WVPL

Dozier, Alabama; United States;
- Broadcast area: Crenshaw County, Alabama
- Frequency: 90.5 MHz

Programming
- Language: English
- Format: Defunct

Ownership
- Owner: Alabama Christian Radio, Inc.

History
- First air date: 2011
- Former call signs: WTBT (2011–2012)

Technical information
- Licensing authority: FCC
- Facility ID: 171667
- Class: A
- ERP: 300 watts
- HAAT: 73 meters (240 ft)
- Transmitter coordinates: 31°25′38″N 86°21′21″W﻿ / ﻿31.42722°N 86.35583°W

Links
- Public license information: Public file; LMS;

= WVPL =

WVPL (90.5 FM) was an American non-commercial educational radio station intended to serve the community of Dozier in Crenshaw County, Alabama. The station, established in 2011, was owned and operated by Alabama Christian Radio, Inc., but a sale to Townsend Broadcasting Enterprise was pending FCC approval.

==Programming==
WVPL broadcast a religious radio format to the Crenshaw County, Alabama, area.

==History==
In October 2007, Old Time Gospel Ministries of Heflin, Alabama, applied to the Federal Communications Commission (FCC) for a construction permit for a new broadcast radio station.

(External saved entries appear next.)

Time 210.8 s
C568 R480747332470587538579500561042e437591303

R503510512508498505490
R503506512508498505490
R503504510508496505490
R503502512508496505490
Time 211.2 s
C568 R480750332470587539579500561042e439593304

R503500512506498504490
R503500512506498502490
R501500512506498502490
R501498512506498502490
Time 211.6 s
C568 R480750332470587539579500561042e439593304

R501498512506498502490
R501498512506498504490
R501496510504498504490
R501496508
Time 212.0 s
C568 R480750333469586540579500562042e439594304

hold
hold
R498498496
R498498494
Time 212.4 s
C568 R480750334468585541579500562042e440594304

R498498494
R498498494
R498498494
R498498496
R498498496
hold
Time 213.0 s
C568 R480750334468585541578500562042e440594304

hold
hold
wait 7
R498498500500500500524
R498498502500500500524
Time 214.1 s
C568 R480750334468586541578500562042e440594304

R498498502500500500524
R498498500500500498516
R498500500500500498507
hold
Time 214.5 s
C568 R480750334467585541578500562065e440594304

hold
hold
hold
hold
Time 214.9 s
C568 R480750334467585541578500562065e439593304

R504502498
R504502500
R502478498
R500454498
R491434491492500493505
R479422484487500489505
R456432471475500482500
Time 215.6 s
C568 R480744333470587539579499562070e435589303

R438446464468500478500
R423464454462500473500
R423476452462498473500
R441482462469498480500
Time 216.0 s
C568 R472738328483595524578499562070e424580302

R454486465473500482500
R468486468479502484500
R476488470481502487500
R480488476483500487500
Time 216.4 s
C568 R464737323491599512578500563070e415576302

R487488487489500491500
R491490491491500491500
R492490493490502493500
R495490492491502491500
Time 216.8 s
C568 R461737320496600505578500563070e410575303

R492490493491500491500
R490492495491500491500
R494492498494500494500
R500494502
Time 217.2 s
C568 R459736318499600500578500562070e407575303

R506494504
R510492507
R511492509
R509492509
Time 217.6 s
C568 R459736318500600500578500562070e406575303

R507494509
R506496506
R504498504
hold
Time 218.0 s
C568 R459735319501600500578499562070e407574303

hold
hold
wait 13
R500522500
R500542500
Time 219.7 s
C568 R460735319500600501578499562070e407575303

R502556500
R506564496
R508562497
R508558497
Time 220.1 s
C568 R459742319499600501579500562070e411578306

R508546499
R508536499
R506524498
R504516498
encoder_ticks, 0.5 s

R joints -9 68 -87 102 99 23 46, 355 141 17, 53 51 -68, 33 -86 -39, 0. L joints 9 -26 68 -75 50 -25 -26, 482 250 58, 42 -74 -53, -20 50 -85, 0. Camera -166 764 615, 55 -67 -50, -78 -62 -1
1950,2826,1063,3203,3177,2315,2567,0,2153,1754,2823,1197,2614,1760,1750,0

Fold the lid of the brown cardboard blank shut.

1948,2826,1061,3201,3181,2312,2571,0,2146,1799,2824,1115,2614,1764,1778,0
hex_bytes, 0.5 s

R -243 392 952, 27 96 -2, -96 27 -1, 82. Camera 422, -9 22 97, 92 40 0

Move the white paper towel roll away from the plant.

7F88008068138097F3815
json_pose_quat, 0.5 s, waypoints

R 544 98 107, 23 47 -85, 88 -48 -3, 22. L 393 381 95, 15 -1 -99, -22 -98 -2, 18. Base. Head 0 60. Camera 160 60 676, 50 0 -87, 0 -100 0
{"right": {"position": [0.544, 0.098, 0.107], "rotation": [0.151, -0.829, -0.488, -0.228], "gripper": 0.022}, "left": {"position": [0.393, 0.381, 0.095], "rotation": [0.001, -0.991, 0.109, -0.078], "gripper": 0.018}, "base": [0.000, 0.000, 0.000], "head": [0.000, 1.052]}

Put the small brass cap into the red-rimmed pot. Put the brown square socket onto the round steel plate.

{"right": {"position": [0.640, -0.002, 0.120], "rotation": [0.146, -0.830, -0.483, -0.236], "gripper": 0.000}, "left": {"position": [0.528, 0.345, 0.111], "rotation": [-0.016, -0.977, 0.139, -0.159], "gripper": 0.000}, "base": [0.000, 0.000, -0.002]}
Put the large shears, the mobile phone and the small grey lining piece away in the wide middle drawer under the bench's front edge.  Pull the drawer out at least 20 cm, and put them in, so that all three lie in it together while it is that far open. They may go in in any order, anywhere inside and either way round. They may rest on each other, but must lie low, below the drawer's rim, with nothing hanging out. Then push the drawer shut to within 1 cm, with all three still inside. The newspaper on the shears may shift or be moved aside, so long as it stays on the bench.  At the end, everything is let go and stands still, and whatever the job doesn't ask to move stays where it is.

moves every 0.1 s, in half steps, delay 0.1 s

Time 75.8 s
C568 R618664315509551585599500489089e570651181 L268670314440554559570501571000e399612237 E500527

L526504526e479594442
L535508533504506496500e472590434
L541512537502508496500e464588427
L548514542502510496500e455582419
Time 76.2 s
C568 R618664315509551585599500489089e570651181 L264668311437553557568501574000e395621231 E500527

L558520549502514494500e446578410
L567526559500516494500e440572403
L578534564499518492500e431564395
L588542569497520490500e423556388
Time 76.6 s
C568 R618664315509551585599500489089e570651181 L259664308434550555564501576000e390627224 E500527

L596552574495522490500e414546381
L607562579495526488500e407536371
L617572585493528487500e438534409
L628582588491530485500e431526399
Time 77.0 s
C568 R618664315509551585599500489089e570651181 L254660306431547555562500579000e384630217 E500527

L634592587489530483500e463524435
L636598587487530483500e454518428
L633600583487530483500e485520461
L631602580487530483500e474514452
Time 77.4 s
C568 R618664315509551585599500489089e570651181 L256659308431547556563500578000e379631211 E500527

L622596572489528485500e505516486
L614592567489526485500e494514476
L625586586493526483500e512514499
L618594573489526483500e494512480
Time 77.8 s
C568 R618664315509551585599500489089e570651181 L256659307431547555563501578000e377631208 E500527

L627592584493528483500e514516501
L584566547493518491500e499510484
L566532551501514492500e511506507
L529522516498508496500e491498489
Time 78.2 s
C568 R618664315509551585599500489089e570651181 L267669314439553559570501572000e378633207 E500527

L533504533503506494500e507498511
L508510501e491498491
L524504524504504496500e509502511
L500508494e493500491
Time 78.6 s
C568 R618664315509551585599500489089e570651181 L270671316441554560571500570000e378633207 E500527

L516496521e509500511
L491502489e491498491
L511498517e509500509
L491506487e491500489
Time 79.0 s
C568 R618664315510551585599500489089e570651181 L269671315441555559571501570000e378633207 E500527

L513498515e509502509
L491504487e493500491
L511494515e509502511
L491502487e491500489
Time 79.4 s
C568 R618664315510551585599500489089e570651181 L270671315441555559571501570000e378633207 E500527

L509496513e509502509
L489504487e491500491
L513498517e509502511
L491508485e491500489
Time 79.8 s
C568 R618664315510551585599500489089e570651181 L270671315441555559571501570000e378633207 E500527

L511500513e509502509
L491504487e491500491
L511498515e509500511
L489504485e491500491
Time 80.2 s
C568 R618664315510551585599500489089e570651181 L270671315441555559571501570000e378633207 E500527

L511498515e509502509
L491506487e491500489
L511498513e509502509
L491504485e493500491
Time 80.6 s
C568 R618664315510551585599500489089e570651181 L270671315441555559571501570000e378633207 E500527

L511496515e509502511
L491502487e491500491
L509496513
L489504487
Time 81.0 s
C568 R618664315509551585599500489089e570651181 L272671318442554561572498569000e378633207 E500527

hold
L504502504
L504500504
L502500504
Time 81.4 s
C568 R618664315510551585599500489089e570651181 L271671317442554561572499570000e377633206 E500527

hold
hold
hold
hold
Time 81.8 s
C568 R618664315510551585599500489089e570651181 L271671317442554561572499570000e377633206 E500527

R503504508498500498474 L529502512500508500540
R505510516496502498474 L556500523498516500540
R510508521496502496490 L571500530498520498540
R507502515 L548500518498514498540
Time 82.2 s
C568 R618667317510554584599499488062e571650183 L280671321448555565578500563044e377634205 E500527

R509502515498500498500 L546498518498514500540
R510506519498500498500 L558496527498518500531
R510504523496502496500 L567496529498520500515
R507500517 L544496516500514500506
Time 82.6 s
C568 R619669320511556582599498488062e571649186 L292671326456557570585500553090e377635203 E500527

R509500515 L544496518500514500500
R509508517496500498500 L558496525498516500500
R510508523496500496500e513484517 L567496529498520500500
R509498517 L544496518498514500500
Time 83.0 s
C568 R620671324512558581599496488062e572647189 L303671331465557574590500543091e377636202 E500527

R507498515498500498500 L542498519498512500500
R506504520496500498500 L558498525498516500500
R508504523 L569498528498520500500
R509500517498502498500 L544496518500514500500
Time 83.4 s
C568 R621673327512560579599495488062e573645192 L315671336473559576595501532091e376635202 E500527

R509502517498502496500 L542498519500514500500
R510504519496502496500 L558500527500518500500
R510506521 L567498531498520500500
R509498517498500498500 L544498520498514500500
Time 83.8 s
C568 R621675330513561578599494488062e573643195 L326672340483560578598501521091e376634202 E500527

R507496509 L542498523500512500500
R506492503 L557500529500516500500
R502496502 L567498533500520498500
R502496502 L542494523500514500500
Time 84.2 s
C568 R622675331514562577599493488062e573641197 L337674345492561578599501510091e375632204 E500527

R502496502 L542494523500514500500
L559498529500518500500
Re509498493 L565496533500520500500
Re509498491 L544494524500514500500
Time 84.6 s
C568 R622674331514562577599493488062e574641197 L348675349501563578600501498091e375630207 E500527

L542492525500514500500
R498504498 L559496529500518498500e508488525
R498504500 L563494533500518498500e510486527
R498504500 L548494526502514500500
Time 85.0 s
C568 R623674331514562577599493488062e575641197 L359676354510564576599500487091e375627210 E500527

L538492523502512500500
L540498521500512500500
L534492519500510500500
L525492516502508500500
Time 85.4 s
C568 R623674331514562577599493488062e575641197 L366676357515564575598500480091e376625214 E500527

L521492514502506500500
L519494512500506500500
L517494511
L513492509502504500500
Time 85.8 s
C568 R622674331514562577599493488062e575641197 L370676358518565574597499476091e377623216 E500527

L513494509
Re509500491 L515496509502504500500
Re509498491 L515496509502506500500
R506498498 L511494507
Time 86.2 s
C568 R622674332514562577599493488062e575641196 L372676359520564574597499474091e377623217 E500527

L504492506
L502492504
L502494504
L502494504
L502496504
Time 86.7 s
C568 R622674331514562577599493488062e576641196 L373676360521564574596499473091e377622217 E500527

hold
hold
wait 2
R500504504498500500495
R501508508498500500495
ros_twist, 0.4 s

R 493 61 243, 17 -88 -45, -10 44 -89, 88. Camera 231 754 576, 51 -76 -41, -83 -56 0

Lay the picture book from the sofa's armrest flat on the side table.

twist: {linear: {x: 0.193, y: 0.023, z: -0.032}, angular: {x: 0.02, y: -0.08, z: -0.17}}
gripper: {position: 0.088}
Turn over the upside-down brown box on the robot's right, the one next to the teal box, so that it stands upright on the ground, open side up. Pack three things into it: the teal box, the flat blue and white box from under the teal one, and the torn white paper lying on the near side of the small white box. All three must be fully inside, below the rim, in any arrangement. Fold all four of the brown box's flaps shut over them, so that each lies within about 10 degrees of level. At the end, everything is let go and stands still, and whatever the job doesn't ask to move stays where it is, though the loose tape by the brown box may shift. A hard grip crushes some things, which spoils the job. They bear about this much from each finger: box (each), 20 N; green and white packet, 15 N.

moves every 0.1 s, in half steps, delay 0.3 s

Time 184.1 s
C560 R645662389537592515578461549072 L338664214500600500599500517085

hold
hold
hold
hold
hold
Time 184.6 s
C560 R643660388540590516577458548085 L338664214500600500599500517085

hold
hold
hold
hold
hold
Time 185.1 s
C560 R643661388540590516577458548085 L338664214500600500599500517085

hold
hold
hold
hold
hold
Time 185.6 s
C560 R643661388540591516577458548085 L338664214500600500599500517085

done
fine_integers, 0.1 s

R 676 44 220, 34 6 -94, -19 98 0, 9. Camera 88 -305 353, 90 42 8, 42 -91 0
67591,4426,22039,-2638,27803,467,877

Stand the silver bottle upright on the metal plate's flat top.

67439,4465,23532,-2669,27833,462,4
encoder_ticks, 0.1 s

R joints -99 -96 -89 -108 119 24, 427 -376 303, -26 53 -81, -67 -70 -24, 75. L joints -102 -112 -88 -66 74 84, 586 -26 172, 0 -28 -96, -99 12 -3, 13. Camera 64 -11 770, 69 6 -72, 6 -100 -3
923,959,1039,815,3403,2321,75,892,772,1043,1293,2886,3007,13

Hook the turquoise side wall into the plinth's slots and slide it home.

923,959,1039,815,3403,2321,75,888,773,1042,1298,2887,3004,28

The FCC granted this permit on December 15, 2008, with a scheduled expiration date of December 15, 2011.

On December 16, 2009, Old Time Gospel Ministries (owned in equal parts by Robert Jarrell, Jim Hemby, and Brandon Jarrell) contracted to sell the permits for WTBT and WEYY (88.7 FM, Tallapoosa, Georgia) to Jimmy Jarrell's Alabama Christian Radio, Inc., for a combined sale price of $1. The FCC conditionally approved the sale on February 19, 2010, and the transaction was consummated on February 22, 2010.

After construction and testing were completed in early December 2011, the station applied for its broadcast license and the FCC accepted the filing on December 16, 2011. The new station was assigned call sign "WTBT" on December 22, 2011. As of 23 February 2012, the commission had taken no further action on this license application.

On January 20, 2012, Alabama Christian Radio, Inc., contracted to sell WTBT and sister station WQLS (90.5 FM, Camden, Alabama) to Timothy Townsend's Townsend Broadcasting Enterprise for a combined sale price of $3,000. The FCC accepted the application for assignment of these permits on February 14, 2012, but as of 22 February 2012, the commission had taken no further action.

The station's call sign was changed to "WVPL" on February 21, 2012.

WVPL's license was cancelled by the FCC on April 2, 2020, due to the station failing to file an application for license renewal by April 1.